Access to the records could permit the individual who is the subject of 
a record to impede the investigation, to tamper with witnesses or 
evidence, and to avoid detection or apprehension. Amendment of the 
records could interfere with ongoing investigations and law enforcement 
activities and would impose an unreasonable administrative burden by 
requiring investigations to be continually reinvestigated. In addition, 
permitting access and amendment to such information could disclose 
security-sensitive information that could be detrimental to homeland 
security.
    (f) From subsections (e)(4)(G), (e)(4)(H), and (e)(4)(I) (Agency 
Requirements) and (f) (Agency Rules), because portions of this system 
are exempt from the individual access provisions of subsection (d) for 
the reasons noted above, and therefore DHS is not required to establish 
requirements, rules, or procedures with respect to such access. 

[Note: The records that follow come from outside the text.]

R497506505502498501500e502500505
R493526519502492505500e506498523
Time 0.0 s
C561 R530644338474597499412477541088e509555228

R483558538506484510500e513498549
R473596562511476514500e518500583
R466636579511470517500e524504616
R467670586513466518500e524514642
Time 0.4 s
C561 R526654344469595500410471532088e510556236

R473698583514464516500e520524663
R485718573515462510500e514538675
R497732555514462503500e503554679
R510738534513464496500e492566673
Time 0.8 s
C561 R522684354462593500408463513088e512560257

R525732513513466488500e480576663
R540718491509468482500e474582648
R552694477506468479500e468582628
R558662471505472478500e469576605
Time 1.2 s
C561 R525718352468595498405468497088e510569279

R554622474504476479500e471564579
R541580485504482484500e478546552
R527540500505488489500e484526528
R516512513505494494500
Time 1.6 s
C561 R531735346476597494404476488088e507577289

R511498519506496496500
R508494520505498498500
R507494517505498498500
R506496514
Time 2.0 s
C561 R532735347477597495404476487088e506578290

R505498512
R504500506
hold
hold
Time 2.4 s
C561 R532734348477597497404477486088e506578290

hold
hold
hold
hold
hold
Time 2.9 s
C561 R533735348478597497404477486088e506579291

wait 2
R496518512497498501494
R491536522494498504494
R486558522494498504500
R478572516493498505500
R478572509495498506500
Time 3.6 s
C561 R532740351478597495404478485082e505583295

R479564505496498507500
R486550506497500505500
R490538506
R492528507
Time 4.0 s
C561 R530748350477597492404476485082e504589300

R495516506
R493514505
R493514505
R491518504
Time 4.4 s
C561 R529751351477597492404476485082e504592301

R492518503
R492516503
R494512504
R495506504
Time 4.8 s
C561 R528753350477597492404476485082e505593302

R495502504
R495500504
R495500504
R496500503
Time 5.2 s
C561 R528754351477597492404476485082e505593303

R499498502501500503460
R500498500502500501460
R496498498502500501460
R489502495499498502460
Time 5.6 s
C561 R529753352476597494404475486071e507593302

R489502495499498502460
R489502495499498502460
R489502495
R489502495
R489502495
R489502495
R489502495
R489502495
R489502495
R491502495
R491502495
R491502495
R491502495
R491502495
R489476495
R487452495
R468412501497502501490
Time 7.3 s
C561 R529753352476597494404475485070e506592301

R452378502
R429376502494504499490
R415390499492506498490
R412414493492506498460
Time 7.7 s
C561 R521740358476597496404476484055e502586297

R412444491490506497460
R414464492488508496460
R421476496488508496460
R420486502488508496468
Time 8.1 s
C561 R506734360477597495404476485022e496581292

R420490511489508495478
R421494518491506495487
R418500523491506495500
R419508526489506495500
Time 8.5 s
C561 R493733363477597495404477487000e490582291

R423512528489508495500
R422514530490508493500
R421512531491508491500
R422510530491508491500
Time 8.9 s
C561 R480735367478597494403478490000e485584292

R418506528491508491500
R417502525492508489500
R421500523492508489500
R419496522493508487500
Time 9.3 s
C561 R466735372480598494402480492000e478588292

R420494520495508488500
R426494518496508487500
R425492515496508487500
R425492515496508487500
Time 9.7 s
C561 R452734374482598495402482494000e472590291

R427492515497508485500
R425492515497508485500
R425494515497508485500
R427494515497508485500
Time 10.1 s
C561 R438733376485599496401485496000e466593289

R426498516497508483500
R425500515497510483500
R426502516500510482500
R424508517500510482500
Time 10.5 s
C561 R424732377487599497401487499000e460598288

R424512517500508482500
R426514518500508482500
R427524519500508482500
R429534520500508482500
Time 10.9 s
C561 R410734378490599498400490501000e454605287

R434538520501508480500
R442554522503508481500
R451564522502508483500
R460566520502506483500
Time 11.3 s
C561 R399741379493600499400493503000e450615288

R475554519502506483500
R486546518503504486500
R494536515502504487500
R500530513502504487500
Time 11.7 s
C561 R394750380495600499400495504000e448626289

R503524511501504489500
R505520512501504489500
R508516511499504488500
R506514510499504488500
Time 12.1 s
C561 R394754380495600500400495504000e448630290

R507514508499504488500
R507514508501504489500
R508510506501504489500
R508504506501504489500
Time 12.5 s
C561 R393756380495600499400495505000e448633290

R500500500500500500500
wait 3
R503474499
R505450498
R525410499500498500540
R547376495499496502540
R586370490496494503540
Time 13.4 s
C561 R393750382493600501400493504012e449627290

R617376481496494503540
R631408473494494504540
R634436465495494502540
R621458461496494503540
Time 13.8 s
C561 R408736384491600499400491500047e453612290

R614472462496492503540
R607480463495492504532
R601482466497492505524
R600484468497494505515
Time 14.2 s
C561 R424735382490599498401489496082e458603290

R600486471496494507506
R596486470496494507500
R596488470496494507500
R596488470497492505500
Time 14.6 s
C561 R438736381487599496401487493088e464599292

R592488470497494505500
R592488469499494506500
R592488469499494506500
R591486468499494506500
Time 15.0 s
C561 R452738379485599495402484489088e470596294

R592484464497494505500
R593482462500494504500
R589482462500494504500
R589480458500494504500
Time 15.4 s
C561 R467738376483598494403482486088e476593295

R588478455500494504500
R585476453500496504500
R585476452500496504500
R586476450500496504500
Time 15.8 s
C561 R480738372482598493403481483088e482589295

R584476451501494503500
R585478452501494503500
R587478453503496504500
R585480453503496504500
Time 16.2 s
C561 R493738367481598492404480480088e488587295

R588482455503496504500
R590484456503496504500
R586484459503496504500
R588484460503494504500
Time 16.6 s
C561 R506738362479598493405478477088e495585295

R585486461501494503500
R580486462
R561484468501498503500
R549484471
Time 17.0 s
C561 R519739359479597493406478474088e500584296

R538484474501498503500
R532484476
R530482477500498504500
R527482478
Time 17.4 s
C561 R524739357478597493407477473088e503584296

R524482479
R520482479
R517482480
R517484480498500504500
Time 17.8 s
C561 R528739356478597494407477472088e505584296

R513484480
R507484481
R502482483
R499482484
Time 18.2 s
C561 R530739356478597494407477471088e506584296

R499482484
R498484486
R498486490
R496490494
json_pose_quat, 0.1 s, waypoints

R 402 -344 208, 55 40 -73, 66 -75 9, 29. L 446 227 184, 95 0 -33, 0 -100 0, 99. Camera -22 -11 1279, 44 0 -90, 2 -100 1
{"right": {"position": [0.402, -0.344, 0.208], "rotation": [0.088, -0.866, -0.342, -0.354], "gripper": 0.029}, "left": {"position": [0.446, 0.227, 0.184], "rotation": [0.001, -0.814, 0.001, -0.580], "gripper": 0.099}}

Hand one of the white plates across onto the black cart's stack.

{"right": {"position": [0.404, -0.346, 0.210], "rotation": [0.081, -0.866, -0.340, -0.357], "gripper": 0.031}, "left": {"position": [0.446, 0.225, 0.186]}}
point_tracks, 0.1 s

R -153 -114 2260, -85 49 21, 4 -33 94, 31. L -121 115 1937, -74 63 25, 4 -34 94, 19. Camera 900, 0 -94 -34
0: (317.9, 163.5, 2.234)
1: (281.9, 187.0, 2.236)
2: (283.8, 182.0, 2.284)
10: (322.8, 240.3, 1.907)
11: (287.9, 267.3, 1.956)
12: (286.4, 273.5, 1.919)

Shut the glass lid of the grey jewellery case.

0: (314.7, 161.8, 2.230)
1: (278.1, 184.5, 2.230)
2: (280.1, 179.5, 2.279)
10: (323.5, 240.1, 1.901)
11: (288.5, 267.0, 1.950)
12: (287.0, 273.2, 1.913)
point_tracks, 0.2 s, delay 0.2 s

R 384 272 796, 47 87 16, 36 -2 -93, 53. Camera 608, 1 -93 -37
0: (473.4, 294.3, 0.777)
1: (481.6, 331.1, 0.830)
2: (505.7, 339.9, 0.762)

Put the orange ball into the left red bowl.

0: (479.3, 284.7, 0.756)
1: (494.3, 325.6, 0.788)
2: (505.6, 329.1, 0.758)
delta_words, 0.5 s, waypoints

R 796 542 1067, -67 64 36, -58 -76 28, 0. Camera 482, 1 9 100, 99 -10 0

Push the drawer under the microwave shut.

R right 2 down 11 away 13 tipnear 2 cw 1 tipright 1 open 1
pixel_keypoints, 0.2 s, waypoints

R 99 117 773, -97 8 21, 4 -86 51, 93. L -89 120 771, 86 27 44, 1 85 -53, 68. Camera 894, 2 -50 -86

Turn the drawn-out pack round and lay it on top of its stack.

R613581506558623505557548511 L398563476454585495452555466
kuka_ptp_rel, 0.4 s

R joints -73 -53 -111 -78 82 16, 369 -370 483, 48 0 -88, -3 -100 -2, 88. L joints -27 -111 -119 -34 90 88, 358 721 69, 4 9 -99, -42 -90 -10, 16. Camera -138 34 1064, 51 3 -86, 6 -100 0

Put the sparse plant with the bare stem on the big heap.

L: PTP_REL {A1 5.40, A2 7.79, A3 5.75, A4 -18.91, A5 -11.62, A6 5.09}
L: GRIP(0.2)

Providing notice to individuals with respect to existence of records 
pertaining to them in the system of records or otherwise setting up 
procedures pursuant to which individuals may access and view records 
pertaining to themselves in the system would undermine investigative 
efforts and reveal the identities of witnesses, and potential 
witnesses, and confidential informants.

    Dated: July 20, 2017.
Jonathan R. Cantor,
Acting Chief Privacy Officer, Department of Homeland Security.